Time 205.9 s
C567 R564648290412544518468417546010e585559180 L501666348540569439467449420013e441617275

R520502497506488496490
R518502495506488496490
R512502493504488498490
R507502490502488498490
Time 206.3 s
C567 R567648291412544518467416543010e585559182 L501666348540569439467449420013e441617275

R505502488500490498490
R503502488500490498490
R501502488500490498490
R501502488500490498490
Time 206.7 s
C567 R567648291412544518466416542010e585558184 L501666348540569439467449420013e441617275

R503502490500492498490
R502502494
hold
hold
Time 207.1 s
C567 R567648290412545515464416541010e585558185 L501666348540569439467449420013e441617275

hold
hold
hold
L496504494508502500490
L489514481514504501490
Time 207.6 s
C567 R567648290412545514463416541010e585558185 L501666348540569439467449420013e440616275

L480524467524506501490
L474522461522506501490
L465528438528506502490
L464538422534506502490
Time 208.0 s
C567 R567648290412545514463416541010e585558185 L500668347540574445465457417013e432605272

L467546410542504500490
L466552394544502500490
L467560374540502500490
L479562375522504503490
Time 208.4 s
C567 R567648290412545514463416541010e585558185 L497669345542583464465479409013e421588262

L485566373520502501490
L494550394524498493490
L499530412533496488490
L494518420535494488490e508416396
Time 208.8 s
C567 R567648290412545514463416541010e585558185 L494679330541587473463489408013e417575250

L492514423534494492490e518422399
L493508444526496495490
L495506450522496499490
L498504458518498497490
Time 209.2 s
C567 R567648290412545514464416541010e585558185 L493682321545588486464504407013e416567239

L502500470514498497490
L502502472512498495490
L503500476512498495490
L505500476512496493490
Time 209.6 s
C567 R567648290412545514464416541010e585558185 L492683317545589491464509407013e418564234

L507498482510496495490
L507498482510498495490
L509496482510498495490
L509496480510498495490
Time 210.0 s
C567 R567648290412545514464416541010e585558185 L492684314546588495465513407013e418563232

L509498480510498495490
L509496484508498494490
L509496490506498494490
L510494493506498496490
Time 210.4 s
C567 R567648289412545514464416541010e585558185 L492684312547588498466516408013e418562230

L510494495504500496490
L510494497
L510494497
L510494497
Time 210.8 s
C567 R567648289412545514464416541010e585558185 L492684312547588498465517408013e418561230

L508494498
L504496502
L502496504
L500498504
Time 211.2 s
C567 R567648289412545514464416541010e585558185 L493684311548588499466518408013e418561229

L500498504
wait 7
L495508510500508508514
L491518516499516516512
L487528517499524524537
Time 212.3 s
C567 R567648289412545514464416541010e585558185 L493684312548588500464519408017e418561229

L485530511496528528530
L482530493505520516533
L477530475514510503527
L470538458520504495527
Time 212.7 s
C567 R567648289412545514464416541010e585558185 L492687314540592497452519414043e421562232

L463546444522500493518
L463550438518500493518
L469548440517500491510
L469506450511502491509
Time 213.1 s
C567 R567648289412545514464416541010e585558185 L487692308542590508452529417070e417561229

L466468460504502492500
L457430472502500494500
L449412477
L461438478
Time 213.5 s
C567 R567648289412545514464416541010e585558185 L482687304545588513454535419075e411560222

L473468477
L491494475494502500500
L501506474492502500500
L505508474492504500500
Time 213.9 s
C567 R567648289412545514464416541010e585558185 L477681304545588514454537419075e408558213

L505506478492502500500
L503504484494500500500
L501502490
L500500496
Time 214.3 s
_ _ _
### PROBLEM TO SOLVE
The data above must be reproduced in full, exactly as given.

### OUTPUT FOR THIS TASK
Time 205.9 s
C567 R564648290412544518468417546010e585559180 L501666348540569439467449420013e441617275

R520502497506488496490
R518502495506488496490
R512502493504488498490
R507502490502488498490
Time 206.3 s
C567 R567648291412544518467416543010e585559182 L501666348540569439467449420013e441617275

R505502488500490498490
R503502488500490498490
R501502488500490498490
R501502488500490498490
Time 206.7 s
C567 R567648291412544518466416542010e585558184 L501666348540569439467449420013e441617275

R503502490500492498490
R502502494
hold
hold
Time 207.1 s
C567 R567648290412545515464416541010e585558185 L501666348540569439467449420013e441617275

hold
hold
hold
L496504494508502500490
L489514481514504501490
Time 207.6 s
C567 R567648290412545514463416541010e585558185 L501666348540569439467449420013e440616275

L480524467524506501490
L474522461522506501490
L465528438528506502490
L464538422534506502490
Time 208.0 s
C567 R567648290412545514463416541010e585558185 L500668347540574445465457417013e432605272

L467546410542504500490
L466552394544502500490
L467560374540502500490
L479562375522504503490
Time 208.4 s
C567 R567648290412545514463416541010e585558185 L497669345542583464465479409013e421588262

L485566373520502501490
L494550394524498493490
L499530412533496488490
L494518420535494488490e508416396
Time 208.8 s
C567 R567648290412545514463416541010e585558185 L494679330541587473463489408013e417575250

L492514423534494492490e518422399
L493508444526496495490
L495506450522496499490
L498504458518498497490
Time 209.2 s
C567 R567648290412545514464416541010e585558185 L493682321545588486464504407013e416567239

L502500470514498497490
L502502472512498495490
L503500476512498495490
L505500476512496493490
Time 209.6 s
C567 R567648290412545514464416541010e585558185 L492683317545589491464509407013e418564234

L507498482510496495490
L507498482510498495490
L509496482510498495490
L509496480510498495490
Time 210.0 s
C567 R567648290412545514464416541010e585558185 L492684314546588495465513407013e418563232

L509498480510498495490
L509496484508498494490
L509496490506498494490
L510494493506498496490
Time 210.4 s
C567 R567648289412545514464416541010e585558185 L492684312547588498466516408013e418562230

L510494495504500496490
L510494497
L510494497
L510494497
Time 210.8 s
C567 R567648289412545514464416541010e585558185 L492684312547588498465517408013e418561230

L508494498
L504496502
L502496504
L500498504
Time 211.2 s
C567 R567648289412545514464416541010e585558185 L493684311548588499466518408013e418561229

L500498504
wait 7
L495508510500508508514
L491518516499516516512
L487528517499524524537
Time 212.3 s
C567 R567648289412545514464416541010e585558185 L493684312548588500464519408017e418561229

L485530511496528528530
L482530493505520516533
L477530475514510503527
L470538458520504495527
Time 212.7 s
C567 R567648289412545514464416541010e585558185 L492687314540592497452519414043e421562232

L463546444522500493518
L463550438518500493518
L469548440517500491510
L469506450511502491509
Time 213.1 s
C567 R567648289412545514464416541010e585558185 L487692308542590508452529417070e417561229

L466468460504502492500
L457430472502500494500
L449412477
L461438478
Time 213.5 s
C567 R567648289412545514464416541010e585558185 L482687304545588513454535419075e411560222

L473468477
L491494475494502500500
L501506474492502500500
L505508474492504500500
Time 213.9 s
C567 R567648289412545514464416541010e585558185 L477681304545588514454537419075e408558213

L505506478492502500500
L503504484494500500500
L501502490
L500500496
Time 214.3 s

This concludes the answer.